SIC leader decries fellow councillor’s ‘poor taste’ after mock Nazi salute
SIC political leader Josie Simpson has said that a mock Nazi salute directed at him by councillor Jonathan Wills during a private meeting last week was in “very, very poor taste”, especially as it came “just after we stood for a minute’s silence for the victims of the atrocities in Norway”.
Defending himself, Dr Wills said Mr Simpson “does not appreciate irony” but admitted that his “ironical” gesture had “backfired” – after which he had apologised for any offence caused. But he maintains that Mr Simpson was behaving in a “dictatorial” manner in the way he chaired the meeting.
During a behind closed doors session of the Full Council last Wednesday, Dr Wills quarrelled with Mr Simpson at the start of a debate over whether the SIC should spend £200,000 on acquiring a residential property in Lerwick (see this coming Friday’s Shetland Times for full story).
Dr Wills sought unsuccessfully to prevent the purchase because it was to be used “specifically to accommodate visiting consultants”. Mr Simpson said the council was looking at acquiring the property “for general use”.
The outspoken member for Lerwick South was angered that, as the mover of a resolution not to buy the house in question, he was not allowed to speak at the outset to outline the main points of his argument. After he was later able to present his case, Dr Wills lost the vote by 12-4.

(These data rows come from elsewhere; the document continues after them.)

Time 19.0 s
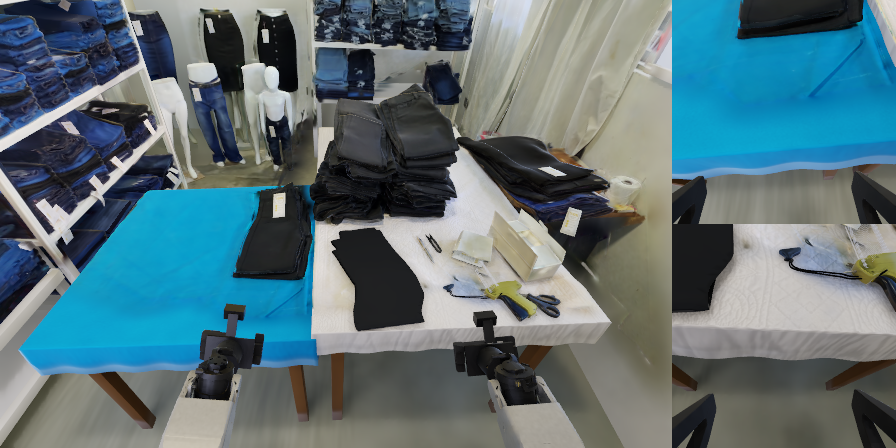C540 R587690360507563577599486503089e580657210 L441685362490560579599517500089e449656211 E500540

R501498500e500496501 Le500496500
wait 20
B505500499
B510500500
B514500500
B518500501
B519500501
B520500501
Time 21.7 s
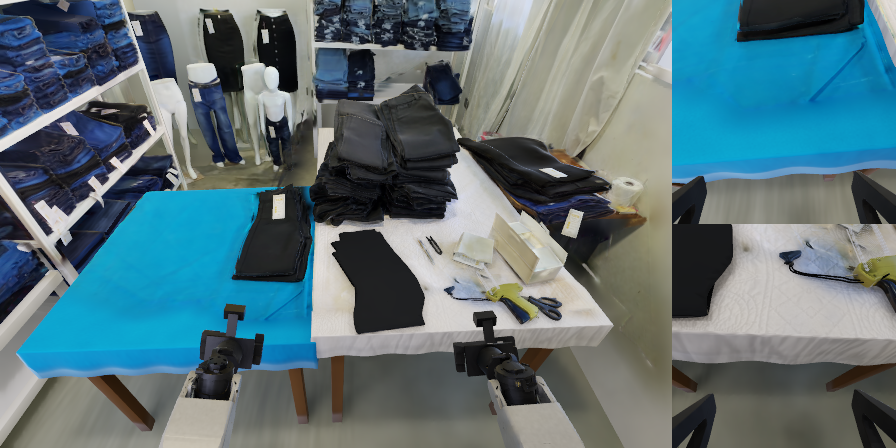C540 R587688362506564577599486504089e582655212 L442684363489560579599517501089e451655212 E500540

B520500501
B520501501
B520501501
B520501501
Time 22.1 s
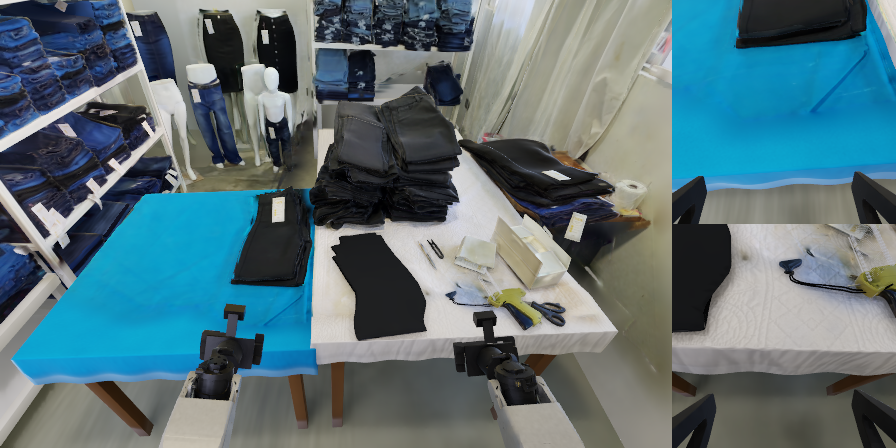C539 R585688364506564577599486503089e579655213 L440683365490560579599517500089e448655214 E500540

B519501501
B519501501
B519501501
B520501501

“He [Mr Simpson] was acting as a dictator,” Dr Wills told The Shetland Times. “I gave a mock salute and said ‘Ja wohl Mein Fuhrer’ as an ironical, jokey way of puncturing the situation. It wasn’t appreciated, so I apologised. It backfired. People do that all the time when confronted with dictatorial behaviour.
“The fact remains that he [Mr Simpson], the convener [Sandy Cluness] and the chair of education [Betty Fullerton] have lost the plot when it comes to chairing meetings. No assembly in the world runs it in that way. Someone makes a motion, and is then invited to say why they’re proposing it.”

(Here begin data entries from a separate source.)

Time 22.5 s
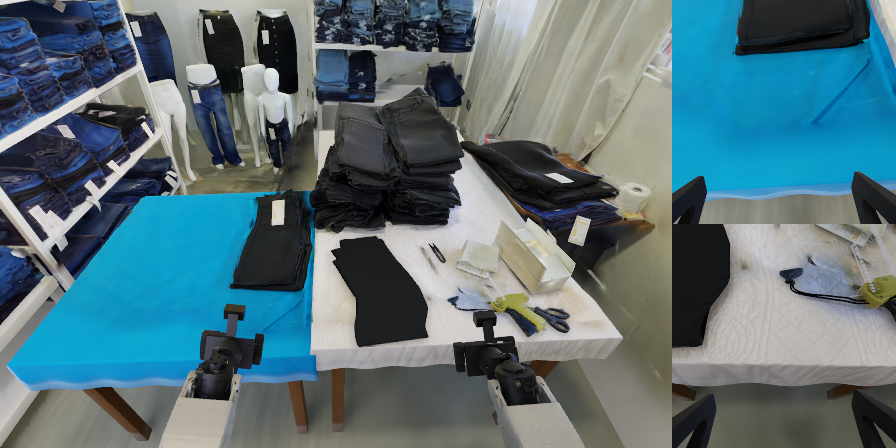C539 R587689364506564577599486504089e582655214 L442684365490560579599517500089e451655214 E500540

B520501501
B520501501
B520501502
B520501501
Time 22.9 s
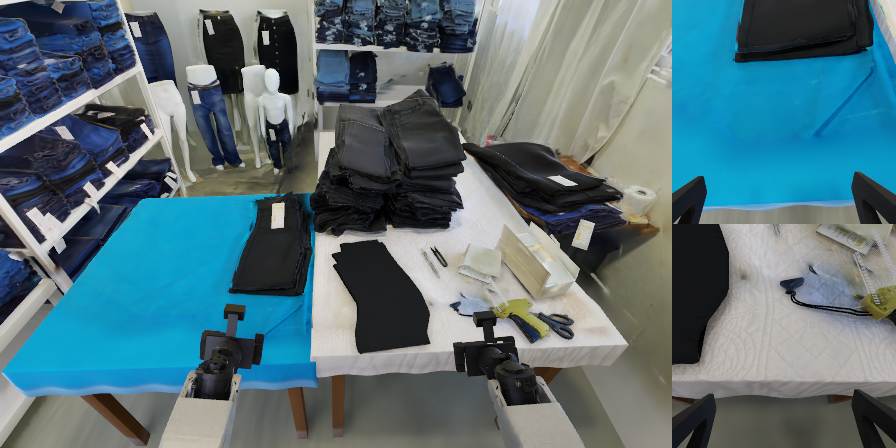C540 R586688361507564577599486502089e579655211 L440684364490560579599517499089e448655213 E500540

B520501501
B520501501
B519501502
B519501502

An initial statement from the SIC said only that there had been a “robust challenge” from a councillor “to the use of the meeting rules”. Because the comments had later been withdrawn that was “the end of the matter”, a spokesman said.
But Mr Simpson subsequently said that Dr Wills’ gesture had left a sour taste. He felt it was particularly ill-judged as it came during a meeting which had begun with a sombre minute’s silence for the 76 victims of Norwegian terrorist Anders Behring Brevik. A book of condolences was opened last Thursday at Lerwick Town Hall.
“It seemed to be in very, very poor taste to say the least just after we stood for a minute’s silence for the victims of the atrocities in Norway by a right-wing extremist,” Mr Simpson said. “Councillors’ code of conduct prevents me from discussing details of what went on at the meeting, but his statement gave a very distorted view of the meeting.”